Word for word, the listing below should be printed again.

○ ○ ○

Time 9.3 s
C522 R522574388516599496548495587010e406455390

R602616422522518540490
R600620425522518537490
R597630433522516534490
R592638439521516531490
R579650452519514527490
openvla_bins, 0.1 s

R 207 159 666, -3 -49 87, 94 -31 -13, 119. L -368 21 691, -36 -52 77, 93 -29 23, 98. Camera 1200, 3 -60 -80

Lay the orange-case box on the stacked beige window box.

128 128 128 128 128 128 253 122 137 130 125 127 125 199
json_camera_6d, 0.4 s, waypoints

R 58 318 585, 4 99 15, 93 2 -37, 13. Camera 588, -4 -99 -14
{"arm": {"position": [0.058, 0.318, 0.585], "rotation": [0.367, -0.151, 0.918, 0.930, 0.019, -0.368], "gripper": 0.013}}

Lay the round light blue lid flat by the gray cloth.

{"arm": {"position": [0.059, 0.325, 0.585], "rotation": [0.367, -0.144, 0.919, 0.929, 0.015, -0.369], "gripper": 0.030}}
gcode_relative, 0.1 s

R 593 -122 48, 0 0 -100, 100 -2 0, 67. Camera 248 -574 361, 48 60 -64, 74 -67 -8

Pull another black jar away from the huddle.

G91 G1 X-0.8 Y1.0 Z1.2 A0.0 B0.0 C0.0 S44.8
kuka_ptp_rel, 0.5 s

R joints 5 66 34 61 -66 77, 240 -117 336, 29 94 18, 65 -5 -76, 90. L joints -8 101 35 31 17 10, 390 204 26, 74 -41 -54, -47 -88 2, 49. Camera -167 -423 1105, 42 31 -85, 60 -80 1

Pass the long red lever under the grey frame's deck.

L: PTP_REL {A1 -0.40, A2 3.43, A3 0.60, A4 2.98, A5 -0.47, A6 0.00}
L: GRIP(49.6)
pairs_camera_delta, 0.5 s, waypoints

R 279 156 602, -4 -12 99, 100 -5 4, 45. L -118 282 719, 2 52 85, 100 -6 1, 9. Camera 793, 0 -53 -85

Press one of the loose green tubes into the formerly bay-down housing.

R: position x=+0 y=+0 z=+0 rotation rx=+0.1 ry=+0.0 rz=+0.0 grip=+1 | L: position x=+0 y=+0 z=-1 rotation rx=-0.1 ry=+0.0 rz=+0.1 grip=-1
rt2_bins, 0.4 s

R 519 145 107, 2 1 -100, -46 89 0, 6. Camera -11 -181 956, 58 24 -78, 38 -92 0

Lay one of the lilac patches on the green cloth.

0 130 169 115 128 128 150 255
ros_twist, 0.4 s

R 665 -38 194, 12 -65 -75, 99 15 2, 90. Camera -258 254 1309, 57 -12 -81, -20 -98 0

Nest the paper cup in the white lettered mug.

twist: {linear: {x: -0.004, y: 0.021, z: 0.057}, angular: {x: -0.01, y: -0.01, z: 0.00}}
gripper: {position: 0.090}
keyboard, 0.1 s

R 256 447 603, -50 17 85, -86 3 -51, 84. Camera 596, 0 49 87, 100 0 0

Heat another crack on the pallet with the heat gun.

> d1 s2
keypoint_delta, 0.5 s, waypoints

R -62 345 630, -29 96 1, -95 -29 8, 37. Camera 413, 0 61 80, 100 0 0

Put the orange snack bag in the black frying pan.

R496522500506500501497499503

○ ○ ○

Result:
Time 9.3 s
C522 R522574388516599496548495587010e406455390

R602616422522518540490
R600620425522518537490
R597630433522516534490
R592638439521516531490
R579650452519514527490
openvla_bins, 0.1 s

R 207 159 666, -3 -49 87, 94 -31 -13, 119. L -368 21 691, -36 -52 77, 93 -29 23, 98. Camera 1200, 3 -60 -80

Lay the orange-case box on the stacked beige window box.

128 128 128 128 128 128 253 122 137 130 125 127 125 199
json_camera_6d, 0.4 s, waypoints

R 58 318 585, 4 99 15, 93 2 -37, 13. Camera 588, -4 -99 -14
{"arm": {"position": [0.058, 0.318, 0.585], "rotation": [0.367, -0.151, 0.918, 0.930, 0.019, -0.368], "gripper": 0.013}}

Lay the round light blue lid flat by the gray cloth.

{"arm": {"position": [0.059, 0.325, 0.585], "rotation": [0.367, -0.144, 0.919, 0.929, 0.015, -0.369], "gripper": 0.030}}
gcode_relative, 0.1 s

R 593 -122 48, 0 0 -100, 100 -2 0, 67. Camera 248 -574 361, 48 60 -64, 74 -67 -8

Pull another black jar away from the huddle.

G91 G1 X-0.8 Y1.0 Z1.2 A0.0 B0.0 C0.0 S44.8
kuka_ptp_rel, 0.5 s

R joints 5 66 34 61 -66 77, 240 -117 336, 29 94 18, 65 -5 -76, 90. L joints -8 101 35 31 17 10, 390 204 26, 74 -41 -54, -47 -88 2, 49. Camera -167 -423 1105, 42 31 -85, 60 -80 1

Pass the long red lever under the grey frame's deck.

L: PTP_REL {A1 -0.40, A2 3.43, A3 0.60, A4 2.98, A5 -0.47, A6 0.00}
L: GRIP(49.6)
pairs_camera_delta, 0.5 s, waypoints

R 279 156 602, -4 -12 99, 100 -5 4, 45. L -118 282 719, 2 52 85, 100 -6 1, 9. Camera 793, 0 -53 -85

Press one of the loose green tubes into the formerly bay-down housing.

R: position x=+0 y=+0 z=+0 rotation rx=+0.1 ry=+0.0 rz=+0.0 grip=+1 | L: position x=+0 y=+0 z=-1 rotation rx=-0.1 ry=+0.0 rz=+0.1 grip=-1
rt2_bins, 0.4 s

R 519 145 107, 2 1 -100, -46 89 0, 6. Camera -11 -181 956, 58 24 -78, 38 -92 0

Lay one of the lilac patches on the green cloth.

0 130 169 115 128 128 150 255
ros_twist, 0.4 s

R 665 -38 194, 12 -65 -75, 99 15 2, 90. Camera -258 254 1309, 57 -12 -81, -20 -98 0

Nest the paper cup in the white lettered mug.

twist: {linear: {x: -0.004, y: 0.021, z: 0.057}, angular: {x: -0.01, y: -0.01, z: 0.00}}
gripper: {position: 0.090}
keyboard, 0.1 s

R 256 447 603, -50 17 85, -86 3 -51, 84. Camera 596, 0 49 87, 100 0 0

Heat another crack on the pallet with the heat gun.

> d1 s2
keypoint_delta, 0.5 s, waypoints

R -62 345 630, -29 96 1, -95 -29 8, 37. Camera 413, 0 61 80, 100 0 0

Put the orange snack bag in the black frying pan.

R496522500506500501497499503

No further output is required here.